Let me begin with the sixth annual Evolution Weekend sponsored by The Clergy Letter Project. Each year on the weekend closest to the birth of Charles Darwin (Feb. 12), congregations representing a host of faiths and from all corners of the world, participate in an event designed to demonstrate that religion and science can be compatible while raising the quality of the dialogue on this issue. Although each participating congregation acts independently, Clergy Letter Project members have decided that Evolution Weekend 2011 would focus on the environment, so many participants are exploring how their science can inform their faith as they work to protect the environment. As the Evolution Weekend website says,

Religious people from many diverse faith traditions and locations around the world understand that evolution is quite simply sound science; and for them, it does not in any way threaten, demean, or diminish their faith in God. In fact, for many, the wonders of science often enhance and deepen their awe and gratitude towards God.

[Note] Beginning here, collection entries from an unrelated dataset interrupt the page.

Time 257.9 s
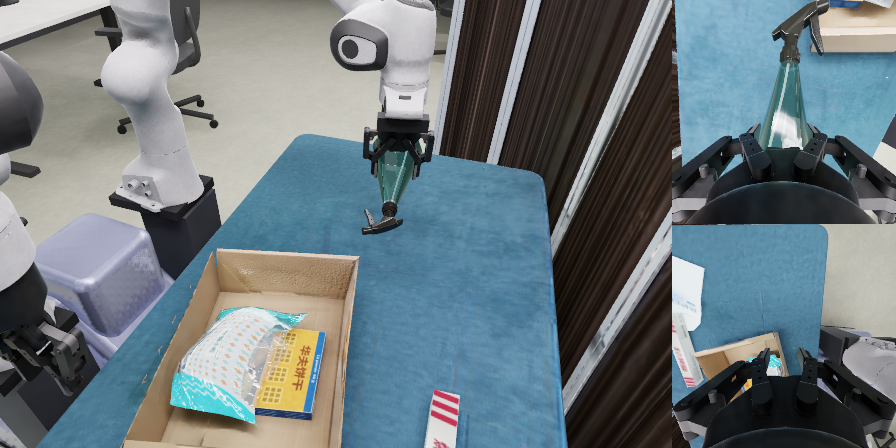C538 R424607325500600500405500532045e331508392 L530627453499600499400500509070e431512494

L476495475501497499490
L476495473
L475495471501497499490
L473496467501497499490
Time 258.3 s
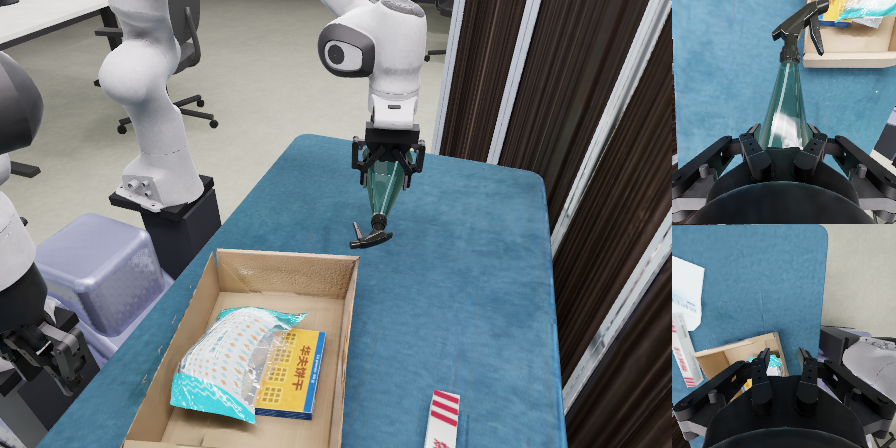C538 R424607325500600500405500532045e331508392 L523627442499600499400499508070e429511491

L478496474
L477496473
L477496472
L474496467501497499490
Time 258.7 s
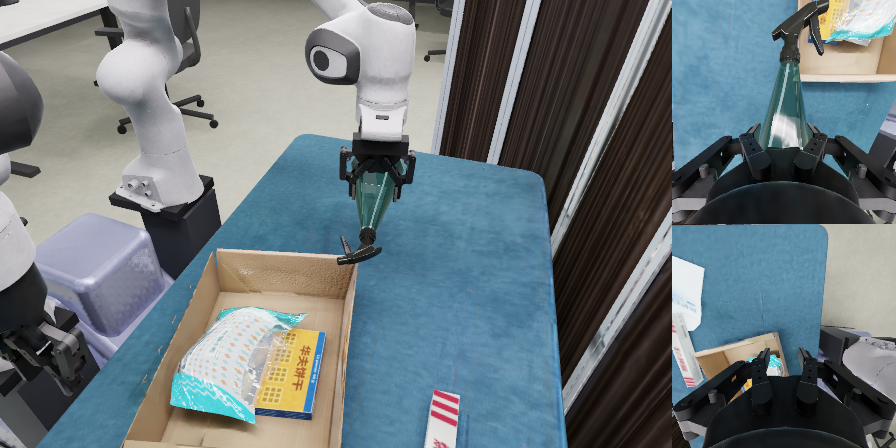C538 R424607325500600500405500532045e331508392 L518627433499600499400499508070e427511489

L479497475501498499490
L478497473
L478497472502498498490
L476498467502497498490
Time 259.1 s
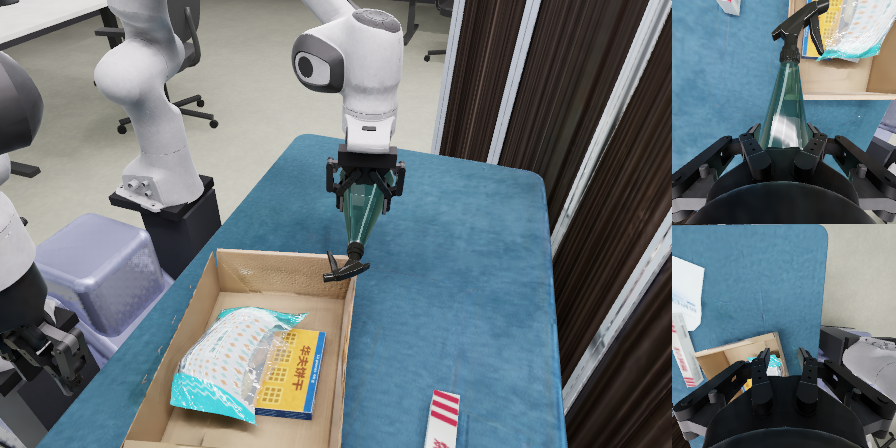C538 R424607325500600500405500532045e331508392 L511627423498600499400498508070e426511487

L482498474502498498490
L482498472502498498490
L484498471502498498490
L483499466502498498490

Instead, the information and understanding gained through legitimate scientific inquiry can be of significant help to people of faith in better understanding this wonderful planet that we live on - its beauties and wonders, as well as the many environmental threats to the health of both natural and human communities. Science can thus be of assistance to religious leaders and communities, as they seek to fulfill their calling to care for the Earth, through more informed advocacy and actions.

With more than 14,000 clergy members from all portions of the political and geographical spectrum, The Clergy Letter Project can hardly be considered an extremist group and its members and their congregations certainly do not find environmentalism to pose any threat to their faith.

Next, let me turn to a fabulous DVD produced by Marty Ostrow and Terry Kay Rockefeller. Although I plan to focus more attention on their wonderful film soon, for now let me simply say that Renewal: Stories from America's Religious-Environmental Movement is a testament to the passion with which many deeply religious individuals have approached environmental concerns. Ostrow and Rockefeller tell eight riveting stories that demonstrate the diverse actions taken by Christians, Muslims, Jews and Buddhists as they work to integrate environmentalism with their faith. The people depicted defy simple political labels and show the absurdity of the position staked out by the Cornwall Alliance.

The religious right's attack on environmentalism mirrors its long-standing attack on evolution. In both cases, science is grossly misunderstood and/or purposefully misrepresented. And in both cases, the attack, framed in starkly religious terms, claims that there can be only one appropriate religious interpretation. As with the battle over evolution, this newly manufactured controversy over environmentalism should not be seen as a fight between religion and science but as a struggle between one small group representing an extreme view of religion and all other religious traditions.